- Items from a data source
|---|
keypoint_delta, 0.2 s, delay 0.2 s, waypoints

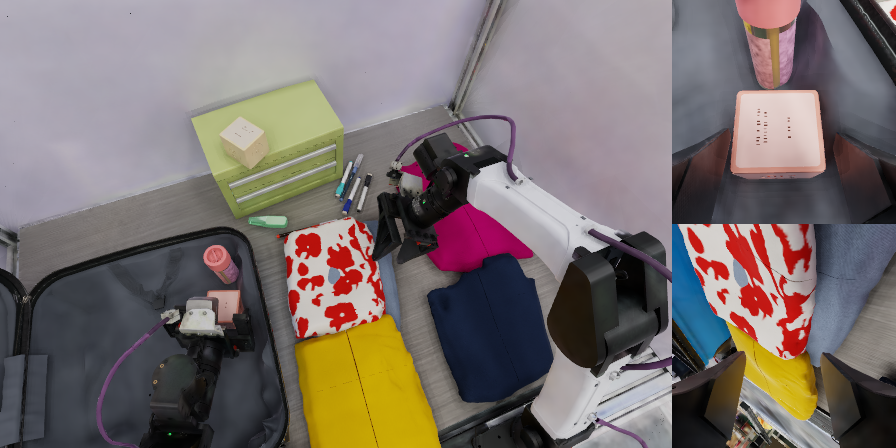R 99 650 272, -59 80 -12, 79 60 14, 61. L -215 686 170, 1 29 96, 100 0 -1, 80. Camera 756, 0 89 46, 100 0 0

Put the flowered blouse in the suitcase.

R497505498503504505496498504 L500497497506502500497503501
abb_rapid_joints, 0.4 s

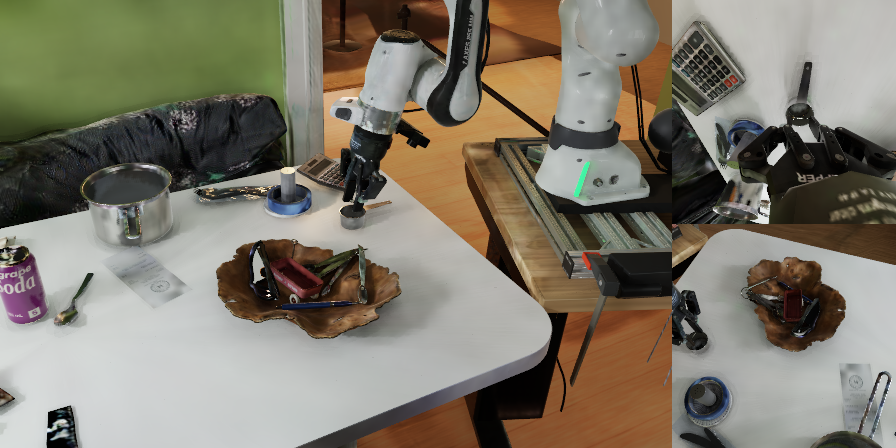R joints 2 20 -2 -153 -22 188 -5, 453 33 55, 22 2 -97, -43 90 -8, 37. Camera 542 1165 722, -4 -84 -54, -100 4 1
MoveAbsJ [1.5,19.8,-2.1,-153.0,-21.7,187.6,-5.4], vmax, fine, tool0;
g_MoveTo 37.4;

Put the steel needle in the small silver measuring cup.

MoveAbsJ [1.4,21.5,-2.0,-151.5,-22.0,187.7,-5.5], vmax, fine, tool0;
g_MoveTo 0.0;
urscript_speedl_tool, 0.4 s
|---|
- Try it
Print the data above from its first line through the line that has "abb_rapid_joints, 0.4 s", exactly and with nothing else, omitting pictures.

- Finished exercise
keypoint_delta, 0.2 s, delay 0.2 s, waypoints

R 99 650 272, -59 80 -12, 79 60 14, 61. L -215 686 170, 1 29 96, 100 0 -1, 80. Camera 756, 0 89 46, 100 0 0

Put the flowered blouse in the suitcase.

R497505498503504505496498504 L500497497506502500497503501
abb_rapid_joints, 0.4 s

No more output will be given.